Beet curly top virus (BCTV)
[synomym: Curly top virus (CTV)]
The beet leafhopper (Circulifer tenellus)
Worldwide, in arid and semi-arid regions
When seedlings are infected, leaves turn yellow, twist and curl upward, and thicken to become stiff and crisp. Petioles may curl downward. Fruit set is reduced. Fruit appear dull and wrinkled, and tend to ripen prematurely. This virus is not mechanically transmitted.
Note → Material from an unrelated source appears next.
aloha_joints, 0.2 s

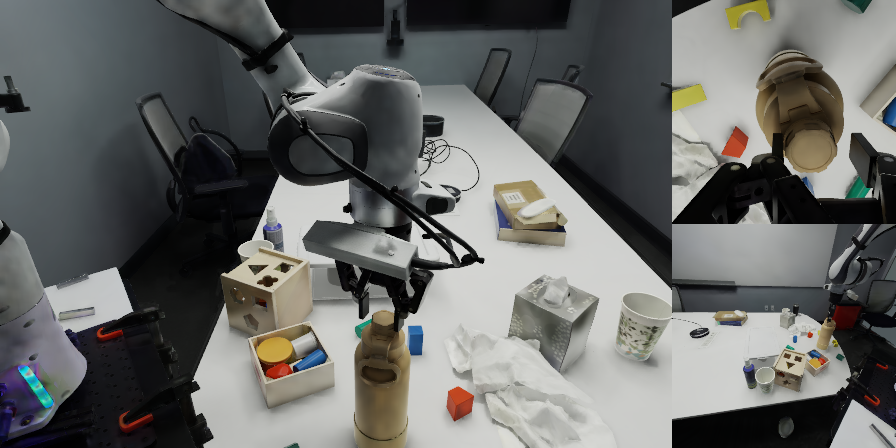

Conditions for Disease Development
This virus has a wide host range, affecting more than 300 species. Common hosts are tomatoes, beets, peppers, squash, beans, cucurbits, spinach, potatoes, cabbage and alfalfa. The beet leafhopper transmits BCTV in a persistent manner. Warm temperatures and dense leafhopper populations are conducive to the spread of BCTV. Viruliferous leafhoppers migrate seasonally and can be moved long distances by wind.
Transplant virus-free seedlings. Rogue infected plants to help avoid transmission in the field. Control weeds near pepper fields to reduce vector and virus reservoirs. Transplant early or late to escape leafhopper infestations, and increase plant density to compensate for losses due to BCTV. Insecticides are generally not effective in controlling Beet curly top.